Clearing the Air About Exclusive Rights at Airports

Oct. 15, 2020

According to Federal Grant Assurance 23, the owner or operator of any airport that has been developed or improved with federal grant assistance is required to operate the airport for the use and benefit of the public. This includes making it available for all types, kinds and classes of aeronautical activity, as well as ensuring that any person or entity is not granted the exclusive right to conduct aeronautical activities at the airport.

The Federal Aviation Administration (FAA) defines an exclusive right as a power, privilege or right excluding or debarring another from exercising a like power, privilege or right. An exclusive right can be conferred either by express agreement, by the imposition of unreasonable standards or requirements, or by any other means. This applies to a wide range of aeronautical activities including charter flights, pilot training, aircraft rental and sightseeing, aerial photography, aircraft sales and services, and sale of aviation petroleum products.

The intent of the prohibition on exclusive rights, per FAA Advisory Circular AC 150/5190-5, is to promote fair competition at federally-obligated, public use airports for the benefit of aeronautical users. The existence of an exclusive right at an airport is considered to limit the usefulness of the airport and deprive the public of the benefits that flow from competition.

However, an exception to this general rule is that an airport sponsor may elect to provide any or all aeronautical services to the public. While most airport sponsors recognize that aeronautical services are best provided by profit-driven private enterprises, there are situations where the public or private owner of an airport opts to perform the aeronautical activity itself in order to become financially self-sustaining.

This raises a central question. Can an airport sponsor grant itself the exclusive right to operate a single fixed-based operator (FBO) in a manner that benefits the public, guarantees a level playing field and is economically viable?
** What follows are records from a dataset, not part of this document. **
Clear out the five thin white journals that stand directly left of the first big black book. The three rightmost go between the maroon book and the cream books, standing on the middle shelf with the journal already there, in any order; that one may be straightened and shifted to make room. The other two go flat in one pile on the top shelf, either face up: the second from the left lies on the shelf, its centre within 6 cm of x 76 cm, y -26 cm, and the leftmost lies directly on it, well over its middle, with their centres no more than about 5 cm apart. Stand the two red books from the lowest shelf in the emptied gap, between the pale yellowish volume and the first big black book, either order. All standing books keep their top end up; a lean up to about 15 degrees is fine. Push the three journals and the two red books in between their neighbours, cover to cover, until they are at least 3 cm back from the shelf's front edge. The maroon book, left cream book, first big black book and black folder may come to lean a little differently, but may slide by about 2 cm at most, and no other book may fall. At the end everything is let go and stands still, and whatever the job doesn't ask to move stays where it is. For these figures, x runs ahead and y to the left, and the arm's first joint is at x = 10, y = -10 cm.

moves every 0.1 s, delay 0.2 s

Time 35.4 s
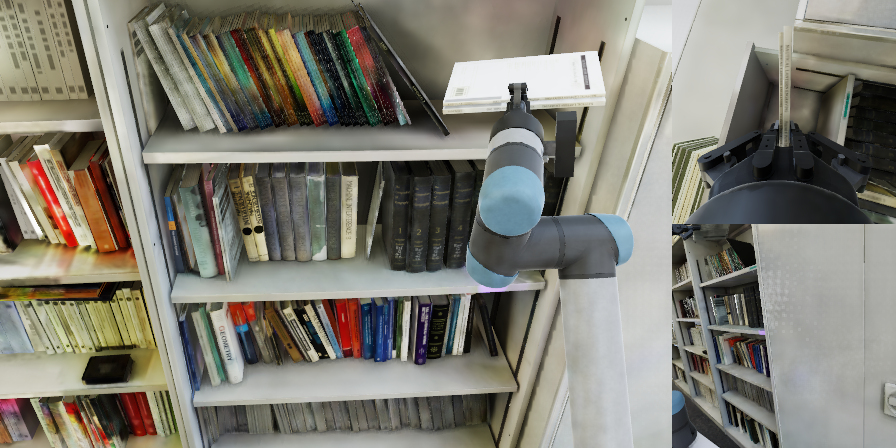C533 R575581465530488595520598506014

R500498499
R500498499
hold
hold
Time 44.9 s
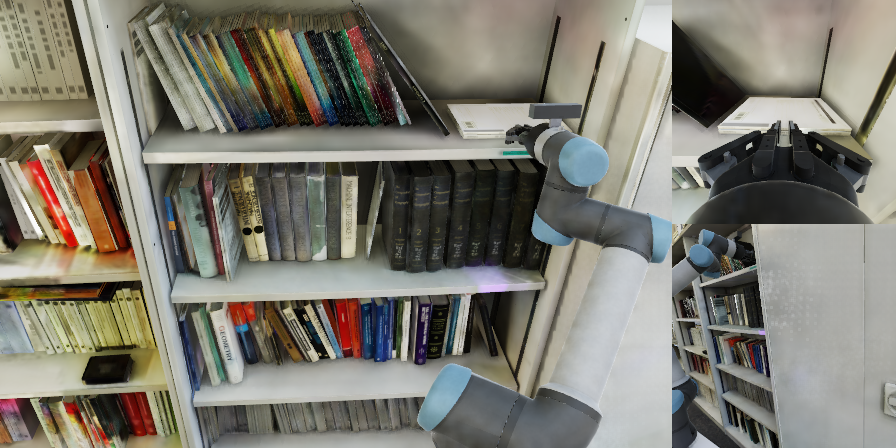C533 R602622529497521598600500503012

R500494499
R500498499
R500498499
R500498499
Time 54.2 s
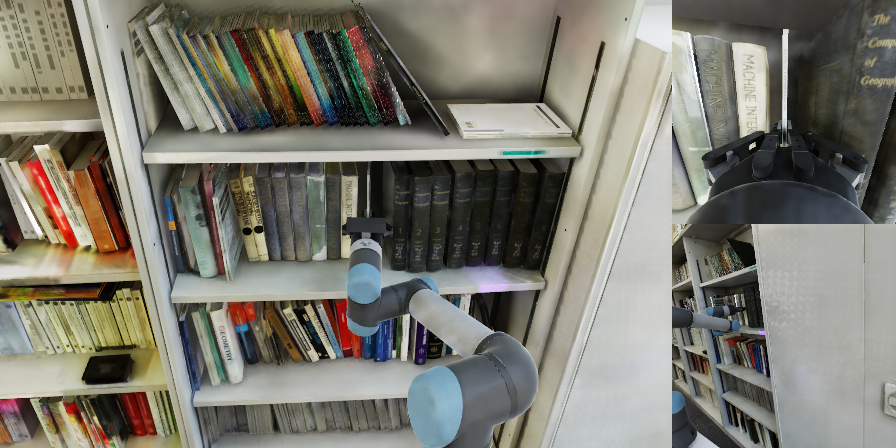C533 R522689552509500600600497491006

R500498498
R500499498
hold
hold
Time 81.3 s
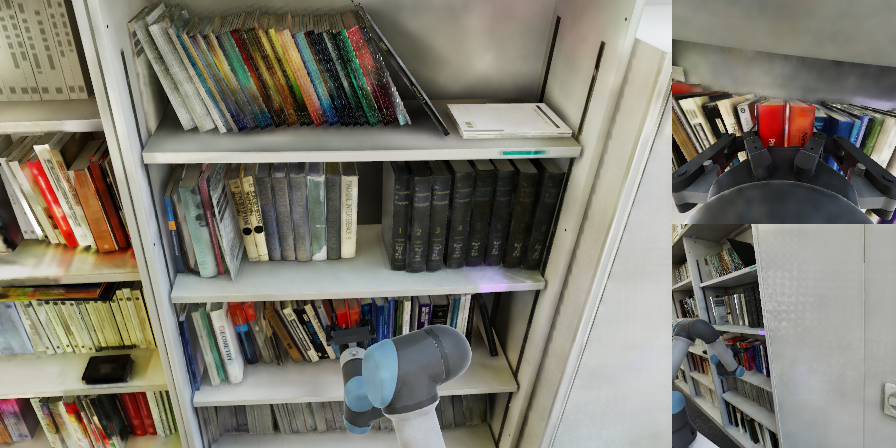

Grant Assurance 23 provides clear guidance for airports having a privately-operated, single aeronautical service provider. The providing of services by a single FBO shall not be construed as an exclusive right if both of the following apply:

  1. It would be unreasonably costly, burdensome or impractical for more than one FBO to provide such services
  2. If allowing more than one FBO to provide such services would require the reduction of space leased pursuant to an existing agreement between the single FBO and the airport

The fact that a single business may provide most or all on-airport aeronautical services is not, in itself, evidence of an exclusive rights violation. What is an exclusive rights violation is the denial by the airport sponsor to afford other qualified parties an opportunity to be an on-airport aeronautical service provider. While the airport sponsor may allow qualified parties to compete for the right to be an on-airport service provider, it is not required to accept all qualified parties without limitation. Also, the fact that only one entity pursued an opportunity in a competitive offering would not subject the airport sponsor to an exclusive rights violation.However, the airport sponsor cannot, in any circumstance, choose to have only one FBO provide services at the airport as a matter of convenience.
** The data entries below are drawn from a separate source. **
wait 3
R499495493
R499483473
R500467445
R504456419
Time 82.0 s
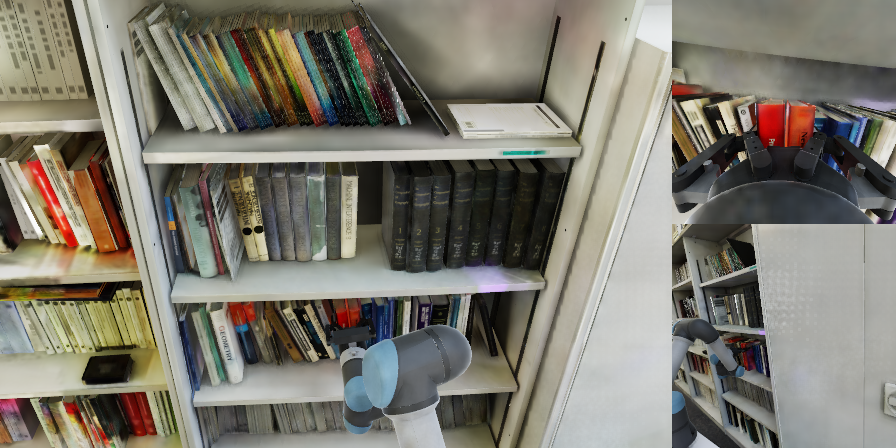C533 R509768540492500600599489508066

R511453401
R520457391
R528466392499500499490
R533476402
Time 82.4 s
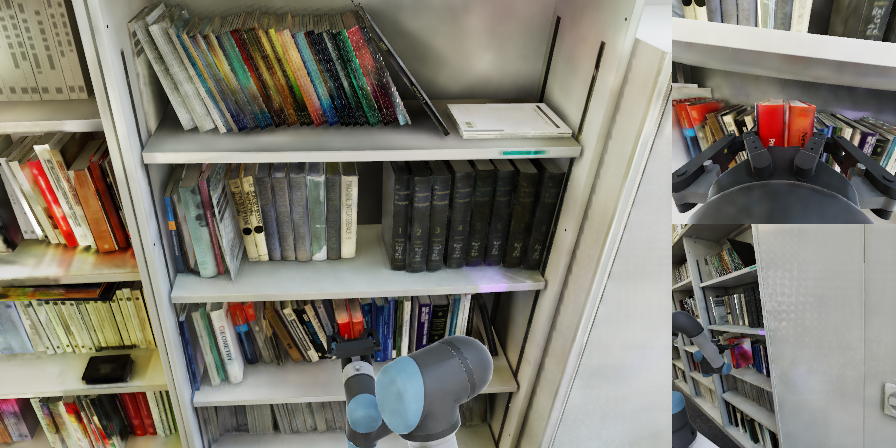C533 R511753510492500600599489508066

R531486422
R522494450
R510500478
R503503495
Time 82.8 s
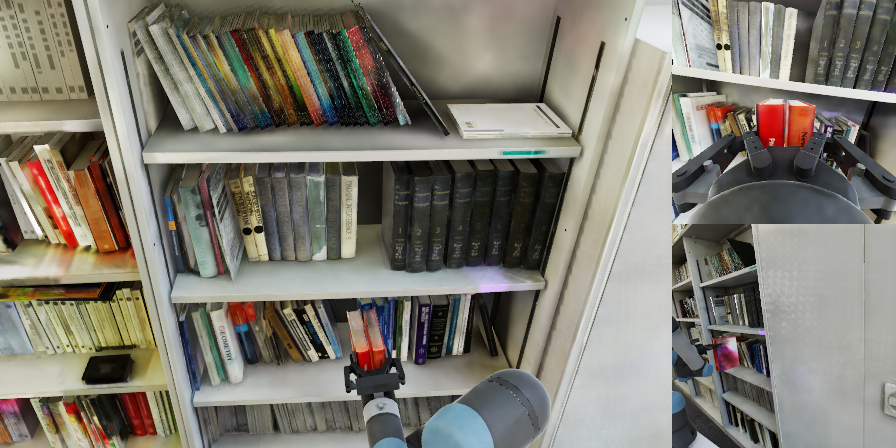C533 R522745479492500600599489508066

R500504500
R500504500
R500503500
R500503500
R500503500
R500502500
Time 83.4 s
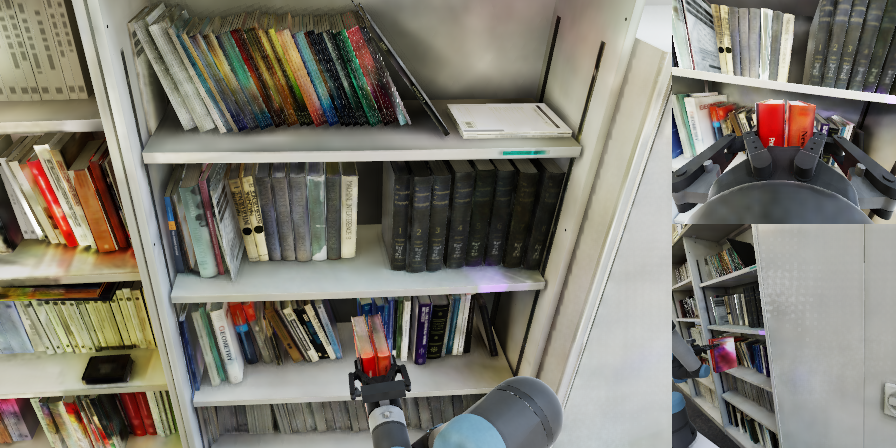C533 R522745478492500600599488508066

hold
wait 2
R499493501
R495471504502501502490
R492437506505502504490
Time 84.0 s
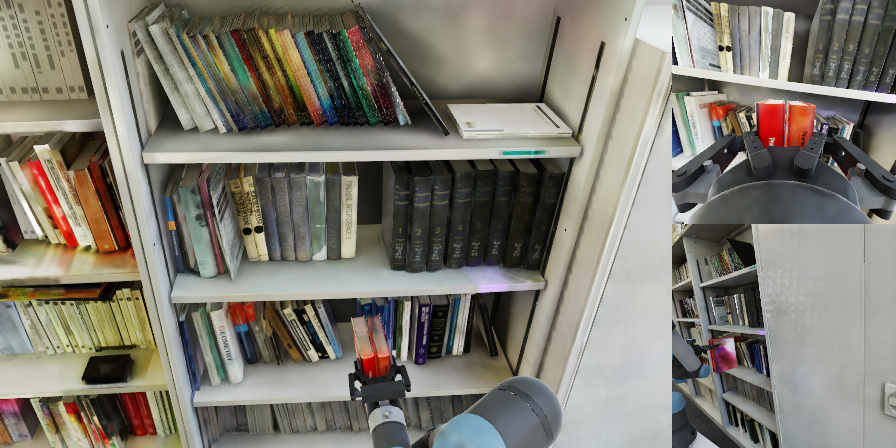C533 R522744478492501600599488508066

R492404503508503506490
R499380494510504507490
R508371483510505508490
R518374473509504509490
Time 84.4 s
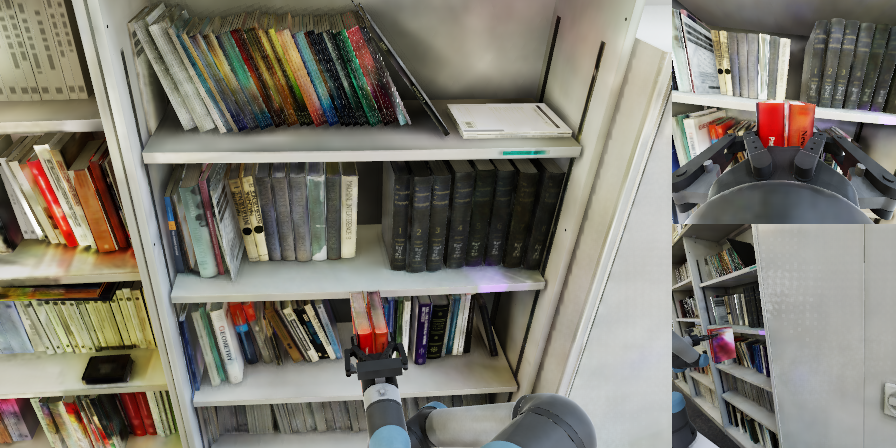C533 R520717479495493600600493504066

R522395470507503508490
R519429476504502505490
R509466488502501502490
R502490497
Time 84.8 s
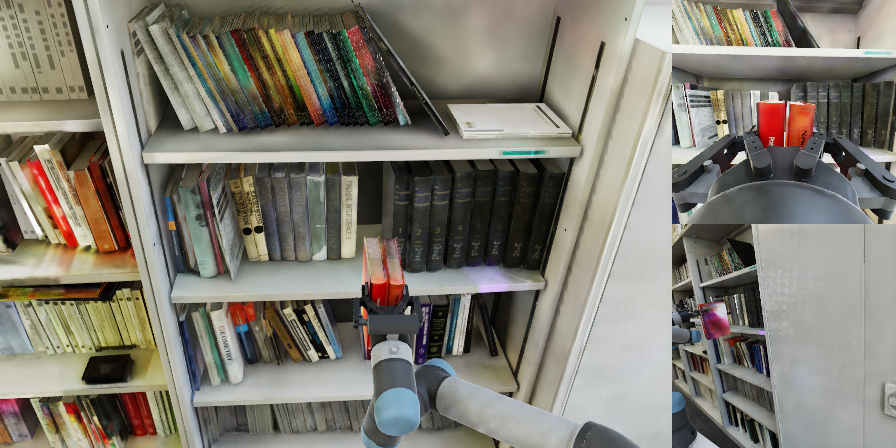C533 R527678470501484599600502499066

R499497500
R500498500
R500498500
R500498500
Single-FBO airport sponsors face two sources of controversy. First, they must determine whether or not a potential competitor is reasonably qualified in terms of safety and efficiency –which ultimately falls under the jurisdiction of the FAA. Second, the airport sponsor may appear to place unreasonable restrictions on an entity seeking to compete with an airport’s existing aeronautical service providers.

Notably, when the owner of a public-use airport elects to exclusively provide any or all aeronautical services, the same rules do not apply. In this situation, the airport sponsor is simply required to use its own employees and resources. This means it cannot exercise a proprietary exclusive right to operate the airport’s single FBO through a management contract. There may also be situations where an airport sponsor chooses to perform an aeronautical activity due to its revenue potential, such as aircraft fueling. However, aircraft owners may exercise their right to install fuel systems, self-fuel or obtain fuel at a lower price off the airport providing they comply with reasonable regulations and standards. In such cases, the airport sponsor’s exclusive right may limit its ability to generate revenue and provide healthy competition.  

When an airport sponsor elects to provide any or all of the aeronautical services at an airport, such as a single FBO, it should adhere to the same FAA policies imposed upon profit-motivated private enterprises providing aeronautical services to the public. Federal Grant Assurance 23 specifically provides that a federally obligated airport promote fair competition for the benefit of aeronautical users. Anything less not only betrays the public trust, but threatens the airport’s future economic health.

Curt Castagna, president and CEO of Aeroplex/Aerolease Group, is a member of the Los Angeles County Airport Commission, president of the Van Nuys and Long Beach Airport Associations, and board chair of the National Air Transportation Association. A certified private and instrument-rated pilot, he has instructed courses in aviation administration at Cal State Los Angeles for over two decades.